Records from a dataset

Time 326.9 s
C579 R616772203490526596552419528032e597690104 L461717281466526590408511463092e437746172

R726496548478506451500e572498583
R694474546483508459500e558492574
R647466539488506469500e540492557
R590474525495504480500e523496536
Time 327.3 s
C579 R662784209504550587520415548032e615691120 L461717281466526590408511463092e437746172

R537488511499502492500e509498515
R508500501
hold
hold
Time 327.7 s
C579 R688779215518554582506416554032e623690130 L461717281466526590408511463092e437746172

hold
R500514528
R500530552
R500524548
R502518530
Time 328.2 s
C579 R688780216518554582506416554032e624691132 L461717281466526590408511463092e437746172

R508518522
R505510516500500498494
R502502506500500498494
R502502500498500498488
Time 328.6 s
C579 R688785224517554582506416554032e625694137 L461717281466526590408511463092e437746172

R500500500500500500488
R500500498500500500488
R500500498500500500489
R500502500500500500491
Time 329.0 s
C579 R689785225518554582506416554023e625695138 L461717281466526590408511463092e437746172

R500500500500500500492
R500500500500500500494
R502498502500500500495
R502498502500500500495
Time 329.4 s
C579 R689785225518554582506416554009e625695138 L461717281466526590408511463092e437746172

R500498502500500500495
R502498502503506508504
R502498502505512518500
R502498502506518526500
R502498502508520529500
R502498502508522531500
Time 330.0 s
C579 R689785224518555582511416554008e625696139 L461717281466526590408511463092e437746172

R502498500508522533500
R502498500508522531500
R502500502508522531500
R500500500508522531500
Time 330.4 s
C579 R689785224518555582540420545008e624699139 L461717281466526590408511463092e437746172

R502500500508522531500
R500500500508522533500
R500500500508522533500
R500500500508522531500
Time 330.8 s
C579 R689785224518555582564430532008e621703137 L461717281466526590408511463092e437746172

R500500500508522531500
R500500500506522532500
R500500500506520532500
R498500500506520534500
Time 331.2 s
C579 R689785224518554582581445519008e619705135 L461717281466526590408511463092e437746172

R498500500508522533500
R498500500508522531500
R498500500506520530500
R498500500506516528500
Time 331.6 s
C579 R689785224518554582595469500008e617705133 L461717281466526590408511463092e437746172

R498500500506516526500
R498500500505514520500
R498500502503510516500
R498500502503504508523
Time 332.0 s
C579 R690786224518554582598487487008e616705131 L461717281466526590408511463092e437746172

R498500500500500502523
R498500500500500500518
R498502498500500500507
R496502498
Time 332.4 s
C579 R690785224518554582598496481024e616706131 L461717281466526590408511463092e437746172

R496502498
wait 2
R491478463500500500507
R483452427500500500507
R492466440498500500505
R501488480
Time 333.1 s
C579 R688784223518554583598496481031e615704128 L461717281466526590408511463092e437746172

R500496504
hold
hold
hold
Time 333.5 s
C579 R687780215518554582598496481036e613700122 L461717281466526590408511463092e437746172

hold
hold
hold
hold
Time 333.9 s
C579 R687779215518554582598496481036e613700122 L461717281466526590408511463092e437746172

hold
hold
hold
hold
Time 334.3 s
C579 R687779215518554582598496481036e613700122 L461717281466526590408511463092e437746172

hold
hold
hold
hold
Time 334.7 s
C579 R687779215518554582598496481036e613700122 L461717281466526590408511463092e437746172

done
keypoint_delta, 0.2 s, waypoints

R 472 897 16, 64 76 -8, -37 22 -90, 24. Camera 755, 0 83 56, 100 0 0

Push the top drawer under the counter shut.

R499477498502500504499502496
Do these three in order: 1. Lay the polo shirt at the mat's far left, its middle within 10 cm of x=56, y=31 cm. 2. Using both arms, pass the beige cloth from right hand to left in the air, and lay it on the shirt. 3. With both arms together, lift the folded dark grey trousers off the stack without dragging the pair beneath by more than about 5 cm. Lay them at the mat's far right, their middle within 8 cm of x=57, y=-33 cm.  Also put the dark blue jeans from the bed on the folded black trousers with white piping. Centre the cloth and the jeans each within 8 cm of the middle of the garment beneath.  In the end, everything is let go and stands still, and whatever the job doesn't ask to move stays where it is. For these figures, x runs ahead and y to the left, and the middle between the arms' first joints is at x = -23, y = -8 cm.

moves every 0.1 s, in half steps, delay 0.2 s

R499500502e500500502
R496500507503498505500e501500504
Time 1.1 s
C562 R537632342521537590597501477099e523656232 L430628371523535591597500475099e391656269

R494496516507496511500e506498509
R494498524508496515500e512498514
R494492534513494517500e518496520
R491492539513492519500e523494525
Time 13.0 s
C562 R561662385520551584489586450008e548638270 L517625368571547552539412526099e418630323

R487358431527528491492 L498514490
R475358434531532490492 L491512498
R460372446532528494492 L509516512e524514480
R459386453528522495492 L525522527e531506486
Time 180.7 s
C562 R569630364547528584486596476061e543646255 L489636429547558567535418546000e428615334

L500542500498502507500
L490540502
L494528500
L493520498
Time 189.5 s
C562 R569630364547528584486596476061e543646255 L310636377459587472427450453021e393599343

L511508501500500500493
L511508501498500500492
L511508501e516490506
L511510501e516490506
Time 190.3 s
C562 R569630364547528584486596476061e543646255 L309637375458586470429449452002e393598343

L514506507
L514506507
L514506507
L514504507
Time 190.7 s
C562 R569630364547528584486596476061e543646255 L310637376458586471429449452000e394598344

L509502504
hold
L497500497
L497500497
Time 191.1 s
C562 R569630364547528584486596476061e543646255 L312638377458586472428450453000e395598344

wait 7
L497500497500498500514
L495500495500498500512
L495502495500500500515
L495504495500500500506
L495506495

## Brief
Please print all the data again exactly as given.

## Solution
Time 326.9 s
C579 R616772203490526596552419528032e597690104 L461717281466526590408511463092e437746172

R726496548478506451500e572498583
R694474546483508459500e558492574
R647466539488506469500e540492557
R590474525495504480500e523496536
Time 327.3 s
C579 R662784209504550587520415548032e615691120 L461717281466526590408511463092e437746172

R537488511499502492500e509498515
R508500501
hold
hold
Time 327.7 s
C579 R688779215518554582506416554032e623690130 L461717281466526590408511463092e437746172

hold
R500514528
R500530552
R500524548
R502518530
Time 328.2 s
C579 R688780216518554582506416554032e624691132 L461717281466526590408511463092e437746172

R508518522
R505510516500500498494
R502502506500500498494
R502502500498500498488
Time 328.6 s
C579 R688785224517554582506416554032e625694137 L461717281466526590408511463092e437746172

R500500500500500500488
R500500498500500500488
R500500498500500500489
R500502500500500500491
Time 329.0 s
C579 R689785225518554582506416554023e625695138 L461717281466526590408511463092e437746172

R500500500500500500492
R500500500500500500494
R502498502500500500495
R502498502500500500495
Time 329.4 s
C579 R689785225518554582506416554009e625695138 L461717281466526590408511463092e437746172

R500498502500500500495
R502498502503506508504
R502498502505512518500
R502498502506518526500
R502498502508520529500
R502498502508522531500
Time 330.0 s
C579 R689785224518555582511416554008e625696139 L461717281466526590408511463092e437746172

R502498500508522533500
R502498500508522531500
R502500502508522531500
R500500500508522531500
Time 330.4 s
C579 R689785224518555582540420545008e624699139 L461717281466526590408511463092e437746172

R502500500508522531500
R500500500508522533500
R500500500508522533500
R500500500508522531500
Time 330.8 s
C579 R689785224518555582564430532008e621703137 L461717281466526590408511463092e437746172

R500500500508522531500
R500500500506522532500
R500500500506520532500
R498500500506520534500
Time 331.2 s
C579 R689785224518554582581445519008e619705135 L461717281466526590408511463092e437746172

R498500500508522533500
R498500500508522531500
R498500500506520530500
R498500500506516528500
Time 331.6 s
C579 R689785224518554582595469500008e617705133 L461717281466526590408511463092e437746172

R498500500506516526500
R498500500505514520500
R498500502503510516500
R498500502503504508523
Time 332.0 s
C579 R690786224518554582598487487008e616705131 L461717281466526590408511463092e437746172

R498500500500500502523
R498500500500500500518
R498502498500500500507
R496502498
Time 332.4 s
C579 R690785224518554582598496481024e616706131 L461717281466526590408511463092e437746172

R496502498
wait 2
R491478463500500500507
R483452427500500500507
R492466440498500500505
R501488480
Time 333.1 s
C579 R688784223518554583598496481031e615704128 L461717281466526590408511463092e437746172

R500496504
hold
hold
hold
Time 333.5 s
C579 R687780215518554582598496481036e613700122 L461717281466526590408511463092e437746172

hold
hold
hold
hold
Time 333.9 s
C579 R687779215518554582598496481036e613700122 L461717281466526590408511463092e437746172

hold
hold
hold
hold
Time 334.3 s
C579 R687779215518554582598496481036e613700122 L461717281466526590408511463092e437746172

hold
hold
hold
hold
Time 334.7 s
C579 R687779215518554582598496481036e613700122 L461717281466526590408511463092e437746172

done
keypoint_delta, 0.2 s, waypoints

R 472 897 16, 64 76 -8, -37 22 -90, 24. Camera 755, 0 83 56, 100 0 0

Push the top drawer under the counter shut.

R499477498502500504499502496
Do these three in order: 1. Lay the polo shirt at the mat's far left, its middle within 10 cm of x=56, y=31 cm. 2. Using both arms, pass the beige cloth from right hand to left in the air, and lay it on the shirt. 3. With both arms together, lift the folded dark grey trousers off the stack without dragging the pair beneath by more than about 5 cm. Lay them at the mat's far right, their middle within 8 cm of x=57, y=-33 cm.  Also put the dark blue jeans from the bed on the folded black trousers with white piping. Centre the cloth and the jeans each within 8 cm of the middle of the garment beneath.  In the end, everything is let go and stands still, and whatever the job doesn't ask to move stays where it is. For these figures, x runs ahead and y to the left, and the middle between the arms' first joints is at x = -23, y = -8 cm.

moves every 0.1 s, in half steps, delay 0.2 s

R499500502e500500502
R496500507503498505500e501500504
Time 1.1 s
C562 R537632342521537590597501477099e523656232 L430628371523535591597500475099e391656269

R494496516507496511500e506498509
R494498524508496515500e512498514
R494492534513494517500e518496520
R491492539513492519500e523494525
Time 13.0 s
C562 R561662385520551584489586450008e548638270 L517625368571547552539412526099e418630323

R487358431527528491492 L498514490
R475358434531532490492 L491512498
R460372446532528494492 L509516512e524514480
R459386453528522495492 L525522527e531506486
Time 180.7 s
C562 R569630364547528584486596476061e543646255 L489636429547558567535418546000e428615334

L500542500498502507500
L490540502
L494528500
L493520498
Time 189.5 s
C562 R569630364547528584486596476061e543646255 L310636377459587472427450453021e393599343

L511508501500500500493
L511508501498500500492
L511508501e516490506
L511510501e516490506
Time 190.3 s
C562 R569630364547528584486596476061e543646255 L309637375458586470429449452002e393598343

L514506507
L514506507
L514506507
L514504507
Time 190.7 s
C562 R569630364547528584486596476061e543646255 L310637376458586471429449452000e394598344

L509502504
hold
L497500497
L497500497
Time 191.1 s
C562 R569630364547528584486596476061e543646255 L312638377458586472428450453000e395598344

wait 7
L497500497500498500514
L495500495500498500512
L495502495500500500515
L495504495500500500506
L495506495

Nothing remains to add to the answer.